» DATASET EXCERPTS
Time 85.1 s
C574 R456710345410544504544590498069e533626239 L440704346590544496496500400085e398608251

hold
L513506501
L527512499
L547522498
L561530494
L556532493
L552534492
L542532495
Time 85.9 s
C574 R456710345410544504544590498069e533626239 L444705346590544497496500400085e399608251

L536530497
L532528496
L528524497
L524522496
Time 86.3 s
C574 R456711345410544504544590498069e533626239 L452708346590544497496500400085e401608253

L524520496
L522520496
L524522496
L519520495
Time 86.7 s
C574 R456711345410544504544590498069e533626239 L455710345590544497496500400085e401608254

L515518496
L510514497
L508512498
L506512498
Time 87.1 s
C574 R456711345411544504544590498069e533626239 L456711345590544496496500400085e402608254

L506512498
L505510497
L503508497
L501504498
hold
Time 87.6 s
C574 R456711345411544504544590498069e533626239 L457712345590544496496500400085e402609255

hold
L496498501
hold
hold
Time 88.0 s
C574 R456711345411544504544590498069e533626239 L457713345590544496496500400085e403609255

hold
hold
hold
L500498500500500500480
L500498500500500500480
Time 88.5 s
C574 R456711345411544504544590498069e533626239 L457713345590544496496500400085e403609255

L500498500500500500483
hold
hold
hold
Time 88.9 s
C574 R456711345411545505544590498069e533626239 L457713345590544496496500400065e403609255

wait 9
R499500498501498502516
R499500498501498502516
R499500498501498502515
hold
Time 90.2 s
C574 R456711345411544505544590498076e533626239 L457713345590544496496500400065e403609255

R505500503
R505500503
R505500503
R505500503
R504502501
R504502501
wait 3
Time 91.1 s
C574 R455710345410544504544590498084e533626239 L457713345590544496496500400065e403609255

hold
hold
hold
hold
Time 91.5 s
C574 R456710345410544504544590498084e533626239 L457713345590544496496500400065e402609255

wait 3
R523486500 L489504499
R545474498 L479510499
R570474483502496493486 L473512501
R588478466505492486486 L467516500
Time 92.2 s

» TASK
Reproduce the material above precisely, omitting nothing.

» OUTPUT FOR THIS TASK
Time 85.1 s
C574 R456710345410544504544590498069e533626239 L440704346590544496496500400085e398608251

hold
L513506501
L527512499
L547522498
L561530494
L556532493
L552534492
L542532495
Time 85.9 s
C574 R456710345410544504544590498069e533626239 L444705346590544497496500400085e399608251

L536530497
L532528496
L528524497
L524522496
Time 86.3 s
C574 R456711345410544504544590498069e533626239 L452708346590544497496500400085e401608253

L524520496
L522520496
L524522496
L519520495
Time 86.7 s
C574 R456711345410544504544590498069e533626239 L455710345590544497496500400085e401608254

L515518496
L510514497
L508512498
L506512498
Time 87.1 s
C574 R456711345411544504544590498069e533626239 L456711345590544496496500400085e402608254

L506512498
L505510497
L503508497
L501504498
hold
Time 87.6 s
C574 R456711345411544504544590498069e533626239 L457712345590544496496500400085e402609255

hold
L496498501
hold
hold
Time 88.0 s
C574 R456711345411544504544590498069e533626239 L457713345590544496496500400085e403609255

hold
hold
hold
L500498500500500500480
L500498500500500500480
Time 88.5 s
C574 R456711345411544504544590498069e533626239 L457713345590544496496500400085e403609255

L500498500500500500483
hold
hold
hold
Time 88.9 s
C574 R456711345411545505544590498069e533626239 L457713345590544496496500400065e403609255

wait 9
R499500498501498502516
R499500498501498502516
R499500498501498502515
hold
Time 90.2 s
C574 R456711345411544505544590498076e533626239 L457713345590544496496500400065e403609255

R505500503
R505500503
R505500503
R505500503
R504502501
R504502501
wait 3
Time 91.1 s
C574 R455710345410544504544590498084e533626239 L457713345590544496496500400065e403609255

hold
hold
hold
hold
Time 91.5 s
C574 R456710345410544504544590498084e533626239 L457713345590544496496500400065e402609255

wait 3
R523486500 L489504499
R545474498 L479510499
R570474483502496493486 L473512501
R588478466505492486486 L467516500
Time 92.2 s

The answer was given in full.